This thread is a continuation of https://github.com/ethereum/EIPs/issues/225 (happening on GitHub until now) so it can survive long term even after the EIP is accepted and it’s issue closed.
Background
Ethereum’s first official testnet was Morden. It ran from July 2015 to about November 2016, when due to the accumulated junk and some testnet consensus issues between Geth and Parity, it was finally laid to rest in favor of a testnet reboot.
Ropsten was thus born, clearing out all the junk and starting with a clean slate. This ran well until the end of February 2017, when malicious actors decided to abuse the low PoW and gradually inflate the block gas limits to 9 billion (from the normal 4.7 million), at which point sending in gigantic transactions crippling the entire network. Even before that, attackers attempted multiple extremely long reorgs, causing network splits between different clients, and even different versions.
The root cause of these attacks is that a PoW network is only as secure as the computing capacity placed behind it. Restarting a new testnet from zero wouldn’t solve anything, since the attacker can mount the same attack over and over again. The Parity team decided to go with an emergency solution of rolling back a significant number of blocks, and enacting a soft-fork rule that disallows gas limits above a certain threshold.
While this solution may work in the short term:
- It’s not elegant: Ethereum supposed to have dynamic block limits
- It’s not portable: other clients need to implement new fork logic themselves
- It’s not compatible with sync modes: fast and light clients are both out of luck
- It’s just prolonging the attacks: junk can still be steadily pushed in ad infinitum
Parity’s solution although not perfect, is nonetheless workable. I’d like to propose a longer term alternative solution, which is more involved, yet should be simple enough to allow rolling out in a reasonable amount of time.

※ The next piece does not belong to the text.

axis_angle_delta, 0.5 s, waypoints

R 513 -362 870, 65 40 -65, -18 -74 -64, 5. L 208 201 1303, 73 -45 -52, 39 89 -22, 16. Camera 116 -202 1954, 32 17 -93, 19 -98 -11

Standardized proof-of-authority
As reasoned above, proof-of-work cannot work securely in a network with no value. Ethereum has its long term goal of proof-of-stake based on Casper, but that is heavy research so we cannot rely on that any time soon to fix today’s problems. One solution however is easy enough to implement, yet effective enough to fix the testnet properly, namely a proof-of-authority scheme.
Note, Parity does have an implementation of PoA, though it seems more complex than needed and without much documentation on the protocol, it’s hard to see how it could play along with other clients. I welcome feedback from them on this proposal from their experience.
The main design goals of the PoA protocol described here is that it should be very simple to implement and embed into any existing Ethereum client, while at the same time allow using existing sync technologies (fast, light, warp) without needing client developers to add custom logic to critical software.